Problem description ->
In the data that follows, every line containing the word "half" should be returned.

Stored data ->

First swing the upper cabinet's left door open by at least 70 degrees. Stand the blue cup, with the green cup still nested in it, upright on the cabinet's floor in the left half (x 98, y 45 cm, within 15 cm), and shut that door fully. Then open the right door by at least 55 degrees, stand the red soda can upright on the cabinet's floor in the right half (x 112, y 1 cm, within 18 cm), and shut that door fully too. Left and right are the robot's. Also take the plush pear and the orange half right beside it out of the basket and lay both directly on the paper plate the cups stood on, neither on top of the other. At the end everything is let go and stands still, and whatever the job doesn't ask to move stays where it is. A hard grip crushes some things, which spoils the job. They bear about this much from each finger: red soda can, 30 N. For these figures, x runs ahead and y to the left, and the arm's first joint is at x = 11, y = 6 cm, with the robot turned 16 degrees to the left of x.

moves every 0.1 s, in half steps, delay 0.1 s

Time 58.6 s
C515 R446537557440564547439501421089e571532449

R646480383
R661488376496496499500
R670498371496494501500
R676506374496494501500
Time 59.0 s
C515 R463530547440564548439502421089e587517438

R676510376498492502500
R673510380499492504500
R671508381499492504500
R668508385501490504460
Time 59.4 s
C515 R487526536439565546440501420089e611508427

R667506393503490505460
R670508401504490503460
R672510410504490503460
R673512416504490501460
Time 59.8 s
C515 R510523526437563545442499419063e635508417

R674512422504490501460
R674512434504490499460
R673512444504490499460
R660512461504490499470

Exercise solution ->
First swing the upper cabinet's left door open by at least 70 degrees. Stand the blue cup, with the green cup still nested in it, upright on the cabinet's floor in the left half (x 98, y 45 cm, within 15 cm), and shut that door fully. Then open the right door by at least 55 degrees, stand the red soda can upright on the cabinet's floor in the right half (x 112, y 1 cm, within 18 cm), and shut that door fully too. Left and right are the robot's. Also take the plush pear and the orange half right beside it out of the basket and lay both directly on the paper plate the cups stood on, neither on top of the other. At the end everything is let go and stands still, and whatever the job doesn't ask to move stays where it is. A hard grip crushes some things, which spoils the job. They bear about this much from each finger: red soda can, 30 N. For these figures, x runs ahead and y to the left, and the arm's first joint is at x = 11, y = 6 cm, with the robot turned 16 degrees to the left of x.
moves every 0.1 s, in half steps, delay 0.1 s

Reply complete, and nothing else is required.